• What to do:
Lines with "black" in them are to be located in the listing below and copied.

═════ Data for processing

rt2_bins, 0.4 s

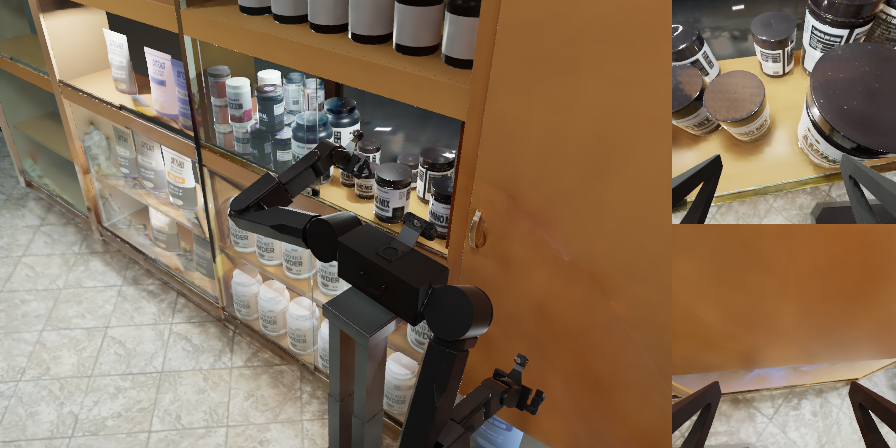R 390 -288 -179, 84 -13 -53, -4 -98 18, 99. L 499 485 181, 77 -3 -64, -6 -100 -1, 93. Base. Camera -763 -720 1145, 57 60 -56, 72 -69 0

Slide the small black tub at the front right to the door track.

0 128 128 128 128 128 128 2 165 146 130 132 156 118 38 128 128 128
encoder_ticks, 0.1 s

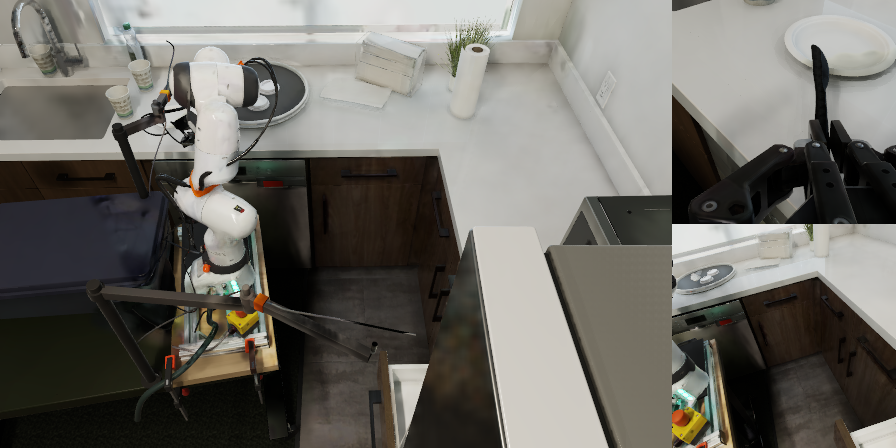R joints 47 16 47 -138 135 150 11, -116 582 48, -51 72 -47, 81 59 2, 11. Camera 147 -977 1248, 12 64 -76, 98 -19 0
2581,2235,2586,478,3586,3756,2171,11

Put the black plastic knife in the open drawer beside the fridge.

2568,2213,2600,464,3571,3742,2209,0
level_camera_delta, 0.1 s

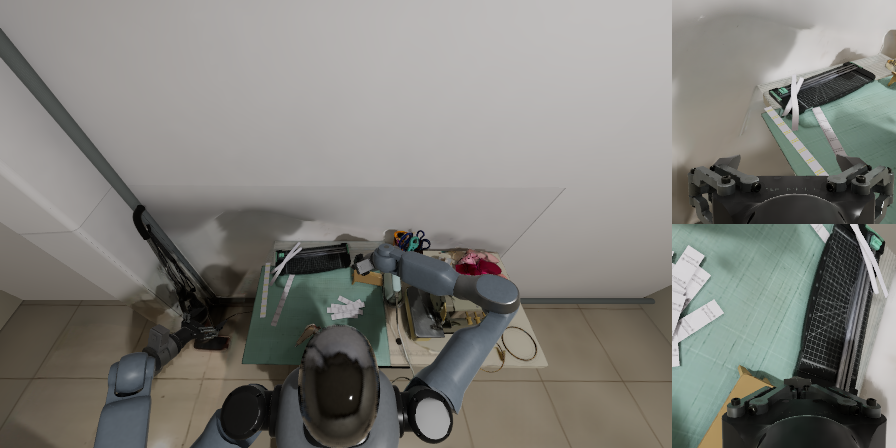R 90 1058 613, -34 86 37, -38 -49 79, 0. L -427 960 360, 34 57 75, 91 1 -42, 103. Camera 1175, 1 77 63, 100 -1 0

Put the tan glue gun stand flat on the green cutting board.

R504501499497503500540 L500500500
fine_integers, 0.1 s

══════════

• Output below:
Slide the small black tub at the front right to the door track.
Put the black plastic knife in the open drawer beside the fridge.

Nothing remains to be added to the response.